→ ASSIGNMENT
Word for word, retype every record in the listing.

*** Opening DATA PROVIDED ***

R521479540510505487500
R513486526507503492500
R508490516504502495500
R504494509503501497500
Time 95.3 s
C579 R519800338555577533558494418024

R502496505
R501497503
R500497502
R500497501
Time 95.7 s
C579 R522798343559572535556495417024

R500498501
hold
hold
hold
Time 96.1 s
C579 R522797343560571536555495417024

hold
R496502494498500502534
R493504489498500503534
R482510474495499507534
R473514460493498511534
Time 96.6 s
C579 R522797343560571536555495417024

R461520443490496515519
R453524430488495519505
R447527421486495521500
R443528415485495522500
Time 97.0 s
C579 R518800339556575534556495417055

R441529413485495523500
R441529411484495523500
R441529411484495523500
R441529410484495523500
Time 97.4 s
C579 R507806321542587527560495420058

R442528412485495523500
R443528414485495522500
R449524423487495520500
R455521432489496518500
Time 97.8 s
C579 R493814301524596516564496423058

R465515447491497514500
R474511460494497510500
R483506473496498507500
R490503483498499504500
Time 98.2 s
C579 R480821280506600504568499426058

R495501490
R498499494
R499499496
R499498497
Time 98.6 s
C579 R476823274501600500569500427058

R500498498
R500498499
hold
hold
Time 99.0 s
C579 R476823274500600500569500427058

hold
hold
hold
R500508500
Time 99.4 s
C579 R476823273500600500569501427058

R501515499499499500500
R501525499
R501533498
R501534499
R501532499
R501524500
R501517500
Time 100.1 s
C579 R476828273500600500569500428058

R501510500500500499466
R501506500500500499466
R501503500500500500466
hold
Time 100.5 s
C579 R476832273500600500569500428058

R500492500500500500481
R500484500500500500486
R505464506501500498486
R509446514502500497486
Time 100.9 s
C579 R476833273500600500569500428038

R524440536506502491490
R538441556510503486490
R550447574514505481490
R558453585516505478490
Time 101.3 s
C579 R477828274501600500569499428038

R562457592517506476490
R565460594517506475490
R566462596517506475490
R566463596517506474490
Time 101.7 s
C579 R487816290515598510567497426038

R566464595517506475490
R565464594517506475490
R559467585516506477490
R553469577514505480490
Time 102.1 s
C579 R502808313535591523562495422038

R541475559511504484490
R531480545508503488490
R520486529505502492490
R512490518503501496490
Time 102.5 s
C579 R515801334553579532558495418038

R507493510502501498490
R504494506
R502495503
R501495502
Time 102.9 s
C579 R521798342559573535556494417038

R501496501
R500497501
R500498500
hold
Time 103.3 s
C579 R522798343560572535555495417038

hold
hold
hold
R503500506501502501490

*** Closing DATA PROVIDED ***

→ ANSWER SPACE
R521479540510505487500
R513486526507503492500
R508490516504502495500
R504494509503501497500
Time 95.3 s
C579 R519800338555577533558494418024

R502496505
R501497503
R500497502
R500497501
Time 95.7 s
C579 R522798343559572535556495417024

R500498501
hold
hold
hold
Time 96.1 s
C579 R522797343560571536555495417024

hold
R496502494498500502534
R493504489498500503534
R482510474495499507534
R473514460493498511534
Time 96.6 s
C579 R522797343560571536555495417024

R461520443490496515519
R453524430488495519505
R447527421486495521500
R443528415485495522500
Time 97.0 s
C579 R518800339556575534556495417055

R441529413485495523500
R441529411484495523500
R441529411484495523500
R441529410484495523500
Time 97.4 s
C579 R507806321542587527560495420058

R442528412485495523500
R443528414485495522500
R449524423487495520500
R455521432489496518500
Time 97.8 s
C579 R493814301524596516564496423058

R465515447491497514500
R474511460494497510500
R483506473496498507500
R490503483498499504500
Time 98.2 s
C579 R480821280506600504568499426058

R495501490
R498499494
R499499496
R499498497
Time 98.6 s
C579 R476823274501600500569500427058

R500498498
R500498499
hold
hold
Time 99.0 s
C579 R476823274500600500569500427058

hold
hold
hold
R500508500
Time 99.4 s
C579 R476823273500600500569501427058

R501515499499499500500
R501525499
R501533498
R501534499
R501532499
R501524500
R501517500
Time 100.1 s
C579 R476828273500600500569500428058

R501510500500500499466
R501506500500500499466
R501503500500500500466
hold
Time 100.5 s
C579 R476832273500600500569500428058

R500492500500500500481
R500484500500500500486
R505464506501500498486
R509446514502500497486
Time 100.9 s
C579 R476833273500600500569500428038

R524440536506502491490
R538441556510503486490
R550447574514505481490
R558453585516505478490
Time 101.3 s
C579 R477828274501600500569499428038

R562457592517506476490
R565460594517506475490
R566462596517506475490
R566463596517506474490
Time 101.7 s
C579 R487816290515598510567497426038

R566464595517506475490
R565464594517506475490
R559467585516506477490
R553469577514505480490
Time 102.1 s
C579 R502808313535591523562495422038

R541475559511504484490
R531480545508503488490
R520486529505502492490
R512490518503501496490
Time 102.5 s
C579 R515801334553579532558495418038

R507493510502501498490
R504494506
R502495503
R501495502
Time 102.9 s
C579 R521798342559573535556494417038

R501496501
R500497501
R500498500
hold
Time 103.3 s
C579 R522798343560572535555495417038

hold
hold
hold
R503500506501502501490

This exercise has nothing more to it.